Путешествие в Закудыкино (Стамм) - страница 127

Выйдя из кремлёвского дворца, он беспрепятственно прошёл сквозь все ограждения и патрули опричников, провожавших его молчаливыми, полными ненависти и презрения взглядами. Затем, миновав Фроловские ворота, оказался на площади, называемой Красной. Это имя издревле на Руси означало – красивая, прекрасная (любовное обращение красна девица, отнюдь никогда не выражало болезненно-аллергическую пигментацию кожи). Но оно никак не вязалось с уродливым, заполненным нечистотами рвом, тянущимся вдоль кремлёвской стены. Или с тесно облепившими площадь торговыми рядами, исторгающими зловонье гниющих продуктов и привлекающими мириады назойливых мух, нашедших здесь своё пристанище, и регулярно устраивающих праздник живота в непосредственной близости резиденции московских государей. Не придавало великолепия всей этой картине и лобное место с водружённой на нём окровавленной плахой, страшными, ужасающими орудиями казни и почерневшими головами преступников, что покоились на высоких кольях, служа не только объектом всеобщего обозрения и устрашения, но также излюбленным лакомством всё тех же мух. Кто знает, может цвет крови, в изобилии пролитой на этом месте, и дал столь красноречивое название центральной площади державного города. Задерживаться здесь не хотелось, завтра будет время вдосталь налюбоваться этими красотами под испепеляющими лучами полуденного солнца, под улюлюканье и свист раздражённой, доведённой до сумасшествия, кровожадной толпы. Он пошёл вниз, мимо Покровского собора, вдоль рва к реке, в прохладную свежесть неторопливо текущих вод, плавно перекатывающихся в бесконечном, ничем не прерываемом движении будто вечной, никуда не спешащей жизни. В это ли течение вскоре предстоит навсегда влиться его временному, земному бытию? Он направился на простор проститься с заходящим, скрываемым с площади башнями московского кремля светилом. Проститься навсегда, навеки, в ожидании встречи с новым, никогда не заходящим солнцем, не обжигающим, не испепеляющим, вечно ласковым, дарящим Свет, Тепло и Любовь всем в равной, непреходящей мере.

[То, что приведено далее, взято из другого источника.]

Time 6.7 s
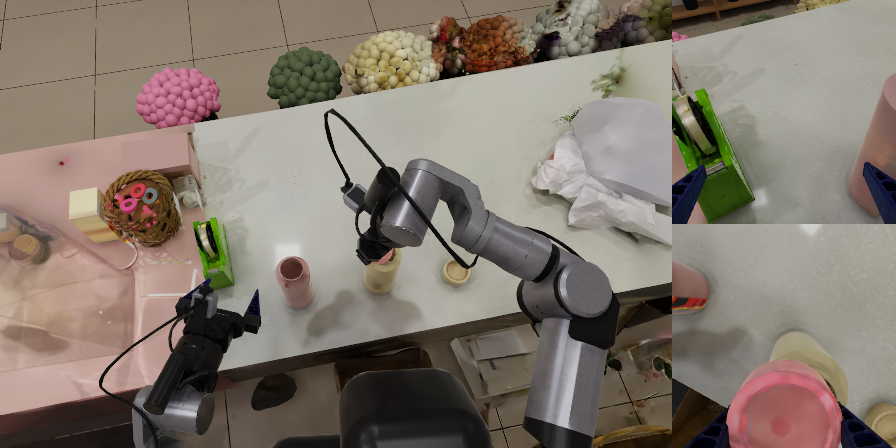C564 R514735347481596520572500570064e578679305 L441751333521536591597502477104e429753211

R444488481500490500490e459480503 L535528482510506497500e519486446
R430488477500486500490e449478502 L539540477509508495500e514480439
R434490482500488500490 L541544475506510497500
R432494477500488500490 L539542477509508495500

Сейчас он просто сидел на высоком берегу Москвы-реки, подогнув под себя левую ногу, и бросал камешки в нехотя движущуюся мимо гладь вод. О казни не думал, о плохом вообще думать не хотелось. Он просто доживал, жадно впитывал в себя последние часы этого кратковременного бытия, стараясь не упустить ничего, ни единой его крохотной пылинки, ни наималейшей капельки, сливаясь с его запахами, звуками, красками, ощущая себя частью его, рабом, и всё же хозяином этой уходящей жизни. И от этого ощущения ему было хорошо. Хорошо и спокойно. Предстоящая казнь уже ничего не значила, её просто не было. Ей не нашлось места в вечности, дыхание которой он уже чувствовал в движении прохладного ночного воздуха, медлительной, никуда не спешащей реки, глубокого, беспредельного чёрного неба на многие-многие тысячи пространств вглубь усеянного немигающими, зовущими к себе звёздами.